En ce sens, réinventer le duo capitalisme-démocratie est impossible. Vous devez les surmonter. Le système a dépassé la barrière de l'irrationalité mercantile. Je rappelle aux sceptiques que tout comme le capitalisme est un système économique historique, et qu'il va donc disparaître, la démocratie est un système politique de la même souche. Il allait et venait, pour réapparaître encore plus fortement plus tard, propagé par son frère chimique. Le coronavirus ne fait qu'ébranler les fondations d'une structure relativement nouvelle à l'extérieur, le partenariat capital-suffrage universel susmentionné, renforcé par le néolibéralisme des dernières décennies, mais pourri à l'intérieur pour être si vieux, comme il l'était précisément dans les moments de la plus grande agitation sociale - là même dans la région de la Grèce antique, considérée comme le berceau de la civilisation occidentale -, qui s'est elle-même révélée insuffisante, incapable de répondre aux souhaits de l'ensemble de la population, précisément parce que c'est un système politique qui ne sert pas tout le monde , mais une minorité oligarchique qui gère la coercition au gré de ses humeurs.
Enfin, une fois la pandémie passée, reste à savoir quelles humeurs signaleront les temps nouveaux : continuité ou rupture. Il est encore impossible de savoir ce qu'il restera à nous tous, gens ordinaires. Mais si une tempête de décombres souffle du paradis appelée LOWY progress (2005), selon Benjamin dans sa Thèse IX, les raisons d'être optimiste sont peu nombreuses. Même ainsi, vous ne devez jamais abandonner. Il est nécessaire de continuer à réfléchir et à discuter du sens de l'ÉGALITÉ que nous voulons avoir dans un monde alimenté par la transformation du travail abstrait en plus de capital.

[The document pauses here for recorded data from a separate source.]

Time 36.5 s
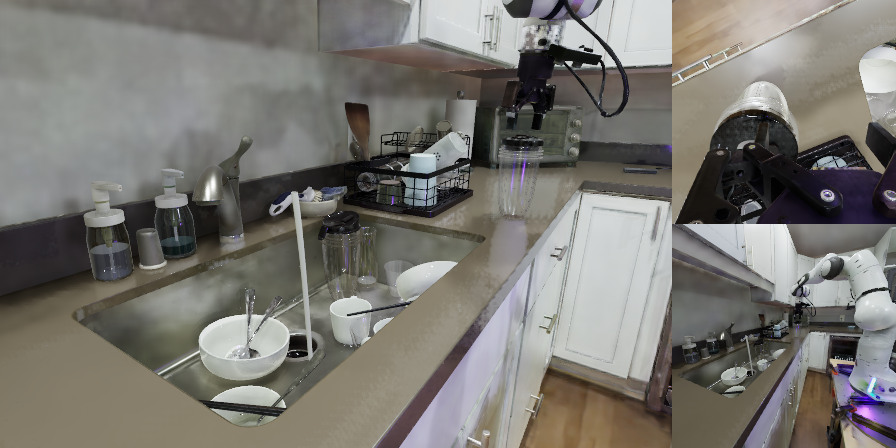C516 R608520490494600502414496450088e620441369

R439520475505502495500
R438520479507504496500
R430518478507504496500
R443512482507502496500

*André Marcio Neves Soares est doctorante en Sciences Sociales et Citoyenneté à l'Université Catholique de Salvador - UCSAL
RÉFÉRENCES:
- HORKHEIMER, Max. Éclipse de raison. São Paulo. Editeur UNESP. 2015, p. 7 et 8 ;
- DUFOUR, Dany-Robert. L'ART DE REDUIRE LES TETES : De la nouvelle servitude dans la société ultralibérale. Rio de Janeiro. Société Freud. 2005 ;
- MELMAN, Charles. L'Homme sans gravité : Profiter à tout prix. Rio de Janeiro. Société Freud. 2003 ;
- JAPPE, Anselme. LA SOCIÉTÉ AUTOFAGIQUE – capitalisme, excès et autodestruction. Lisbonne. Editeur Antigone. 2019, p. 330 ;
- VANEIGEM, Raoul. https://lundi.am/Coronavirus-Raoul-Vaneigem;
- LOWY, Michel. Walter Benjamin : avertissement incendie. São Paulo. Boitempo. 2005, p. 87.